If the completion time can vary with an exceptionally large amount and you desire at least some performance, then take care to eliminate sources of timing attacks. Only sending over answers at specified time intervals is one solution, adding some additional time on top is yet another solution that works well in conjunction with the prior. (unless your random number generation is producing clear patterns. But since the attacker likely doesn’t know the original time then these patterns should be a lot harder to see.) And if one includes some randomness to the order one executes things, then timing attacks starts becoming rather hard.
Having a fixed response time is a good defense against remote attacks, but the method the author mentioned of always doing a full comparison is better against local attacks because power consumption and RF leaks can also leak this same time of branching information because of the differences in doing a comparison and just idly waiting for a timer to expire so you can return the results when it does expire.
This is indeed also a thing to take into considerations. And if there is few enough electrical disturbances on one’s portion of the power grid, then these power variations/noise can travel very far, but with good enough equipment, tempest is always possible.
Though, a TPM usually doesn’t consume huge amounts of power, and is a separate chip out on the motherboard, “far” away from the CPUs, in an enclosed server, in a steel cabinet in a data center full of other computers. So it is likely rather hard for the CPUs of that server to even know what load the TPM is under at any given moment. And any external entities outside the data center will have a lot of noise to dig through….
So using a simple timmer should be sufficient, after all, the difference in power consumption is rather negligible after all.
For more power hungry systems, or things running locally on the same CPU, then yes, idly waiting for a timmer is not making things all that more secure as far as malicious code running on the same CPU goes.
Thought I might chime in as someone who’s worked on a few of these… in short, they’re much harder to mitigate than they first appear.
Adding a random delay or noise doesn’t change the exposure as much as it appears, it just requires the attacker to collect more samples to average it away, something they’re doing anyway to account for the randomness introduced by cache misses, scheduling, etc. Frequently, you’re already collecting thousands or millions of samples per collected bit.
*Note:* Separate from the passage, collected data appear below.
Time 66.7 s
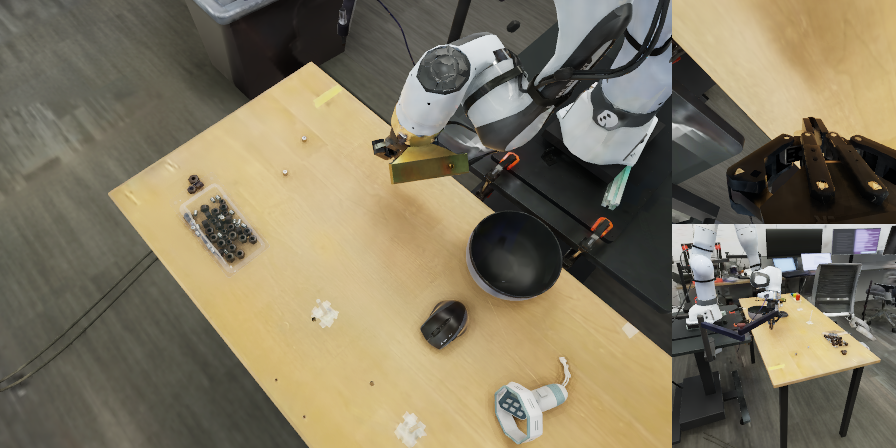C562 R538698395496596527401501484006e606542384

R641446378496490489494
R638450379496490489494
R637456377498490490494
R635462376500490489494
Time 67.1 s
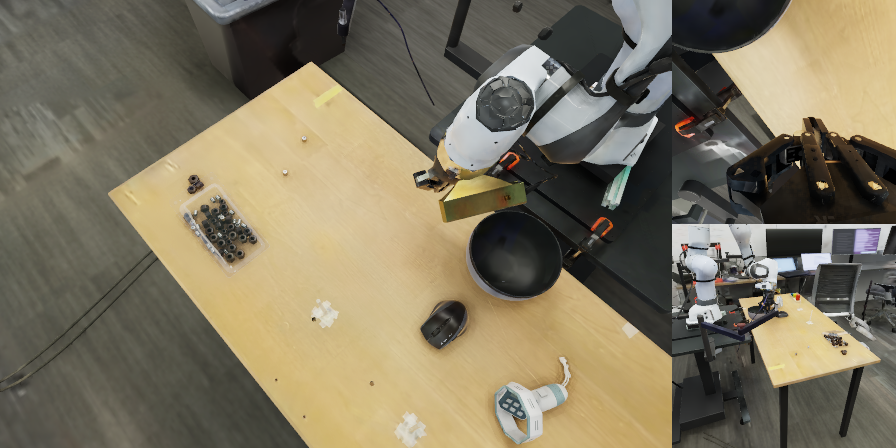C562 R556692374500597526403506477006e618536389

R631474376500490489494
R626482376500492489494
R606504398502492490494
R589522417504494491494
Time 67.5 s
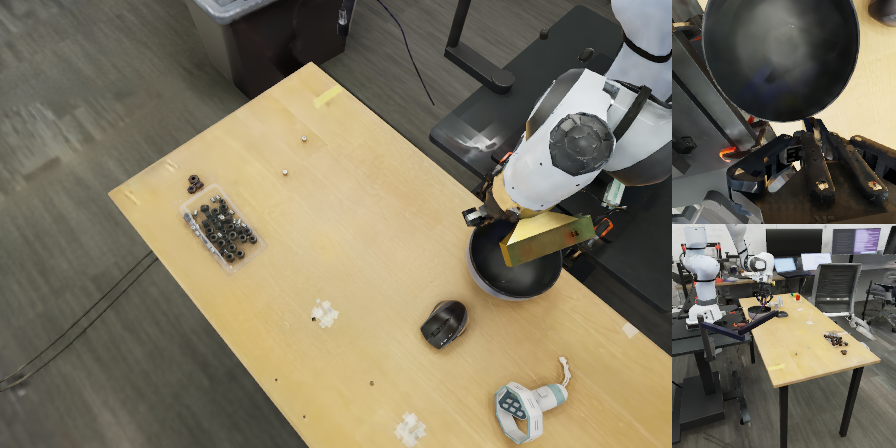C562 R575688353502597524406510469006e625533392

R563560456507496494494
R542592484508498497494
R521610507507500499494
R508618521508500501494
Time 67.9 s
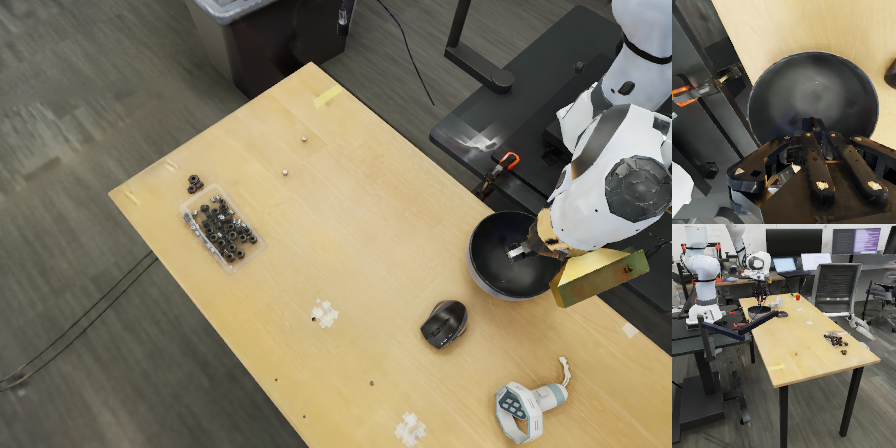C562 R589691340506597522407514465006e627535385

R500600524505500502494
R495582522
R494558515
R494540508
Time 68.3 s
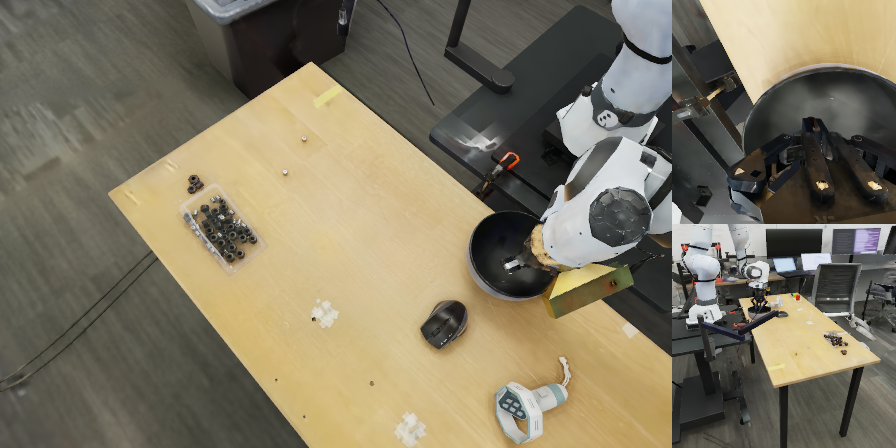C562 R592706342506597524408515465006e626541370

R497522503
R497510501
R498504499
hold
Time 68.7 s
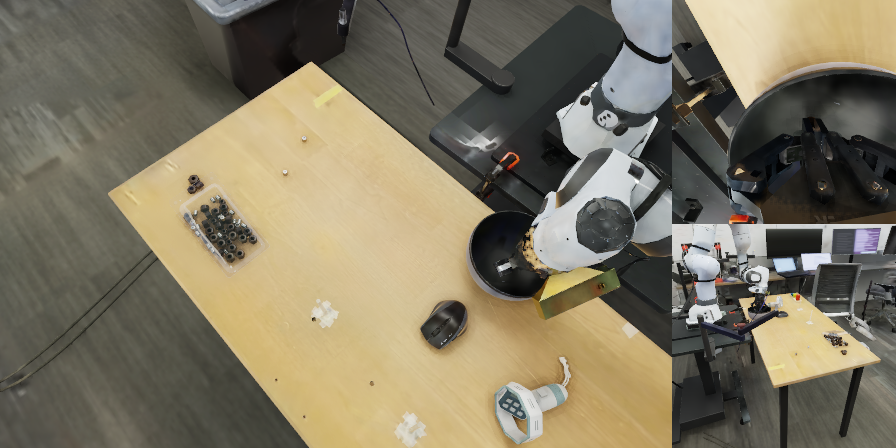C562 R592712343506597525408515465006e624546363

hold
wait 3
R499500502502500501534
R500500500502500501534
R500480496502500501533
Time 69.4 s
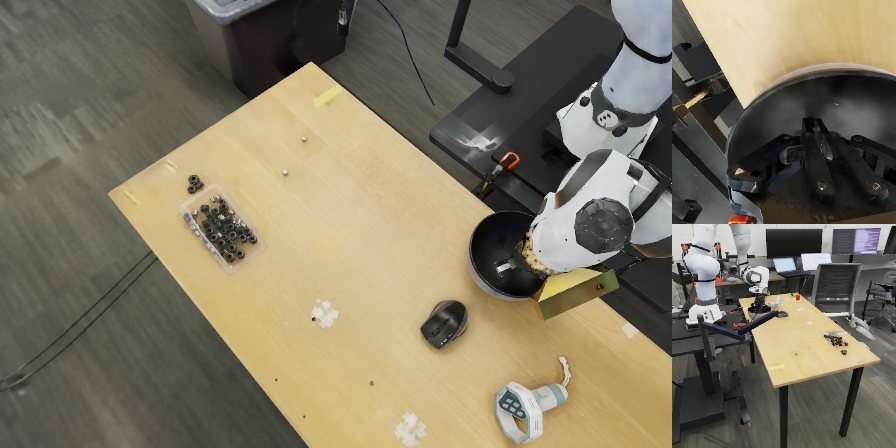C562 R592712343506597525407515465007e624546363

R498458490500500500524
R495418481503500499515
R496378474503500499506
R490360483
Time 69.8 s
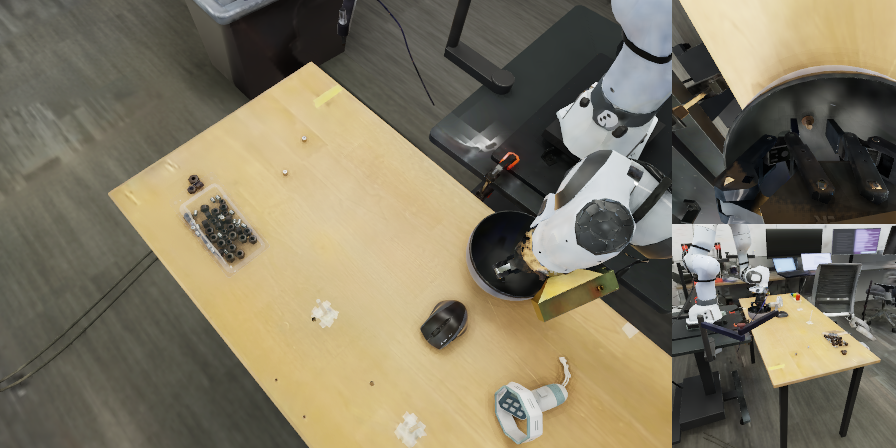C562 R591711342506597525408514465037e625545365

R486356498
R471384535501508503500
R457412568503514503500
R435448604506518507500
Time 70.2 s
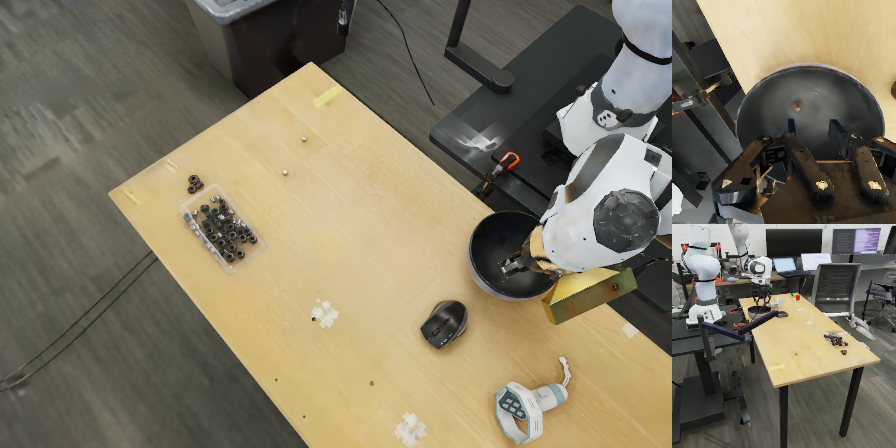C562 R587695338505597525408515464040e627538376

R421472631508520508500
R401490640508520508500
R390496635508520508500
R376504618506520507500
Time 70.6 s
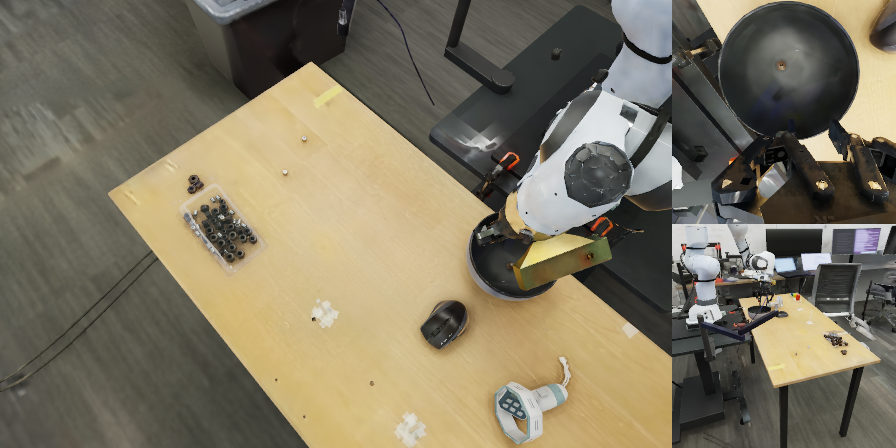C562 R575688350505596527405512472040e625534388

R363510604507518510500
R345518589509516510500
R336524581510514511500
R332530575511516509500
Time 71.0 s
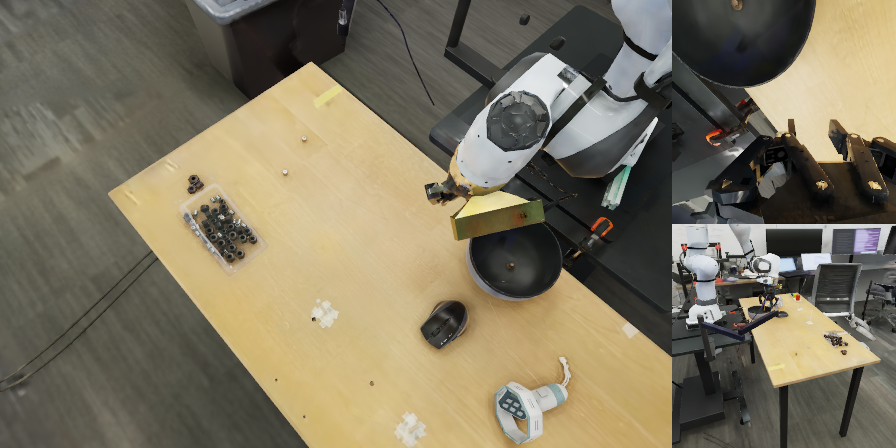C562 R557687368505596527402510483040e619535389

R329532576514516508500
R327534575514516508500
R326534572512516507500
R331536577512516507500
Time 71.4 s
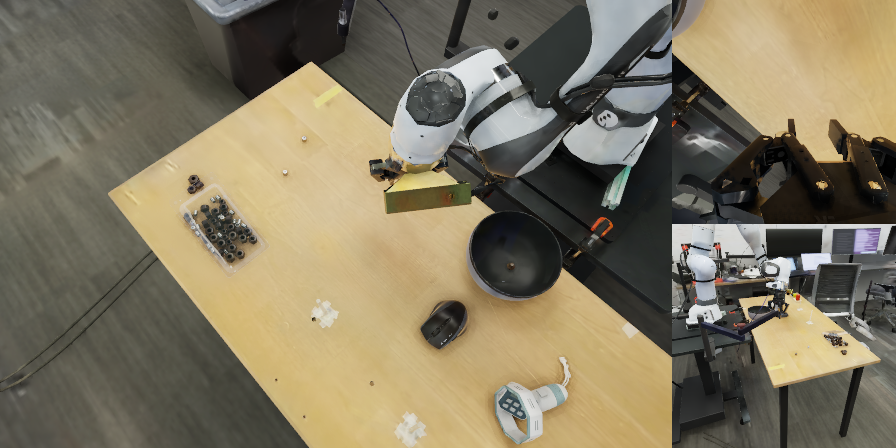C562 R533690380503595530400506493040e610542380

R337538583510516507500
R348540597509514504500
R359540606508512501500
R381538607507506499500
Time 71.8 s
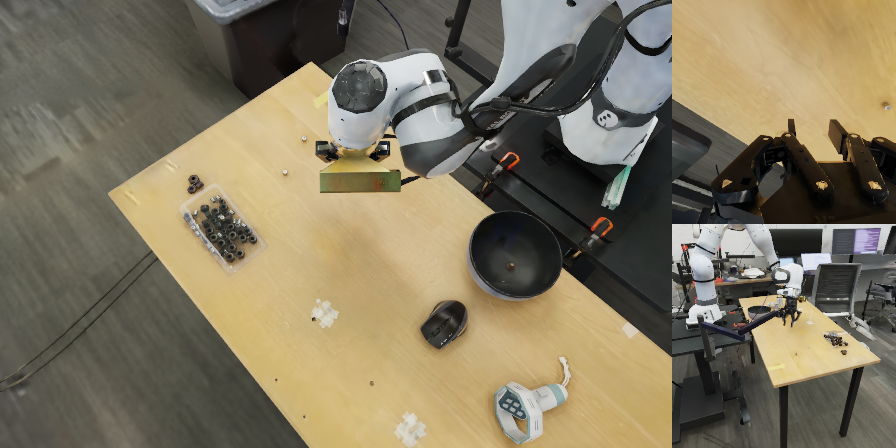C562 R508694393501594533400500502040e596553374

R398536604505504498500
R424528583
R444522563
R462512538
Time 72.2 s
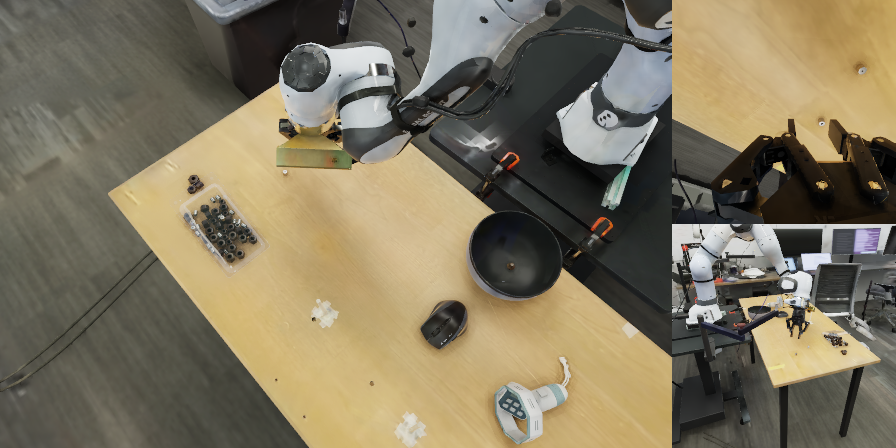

Even constant time versions of the functions don’t reliably obfuscate the key, as things like thermal throttling on the CPU will expose how hard it “worked” during the operation at a pretty granular level.
The best solutions involve writing the function in such a way as to require the same “work” no matter what the outcome is, but that can be incredibly difficult to do without breaking performance horribly.
Yes, for stuff running on the same CPU it gets a lot harder.
But for a separate system, on its own chip, then the CPU is rather oblivious to the efforts of that other chip.
I’ve always thought it really boils down to shared environment… the more you share, the easier it is to communicate. Assuming one process wishes to monitor another:
Two segmented processes on two CPUs sharing a motherboard will have high bandwidth covert channels and timing attacks using the everything from the NICs, to accessing memory in a separate NUMA domain. The bandwidth between them can be gigabits per second.
Two separate physical machines sharing a rack can communicate more slowly, using things like sound, temperature and drive access. Now the bandwidth drops into the dozens of bps.
Two machines on opposite sides of the same room can communicate by thermal and electrical load… getting into bits per minute or bits per hour.
Enforcing Mandatory Access Control and High/Low Security is hard!
“This process of throwing random data at programs and functions has revealed over 14,000 bugs.”
Which Google immediately copyrighted as Intellectual Property.
B^)
Good informative article!
I always smile when Tempest is mentioned.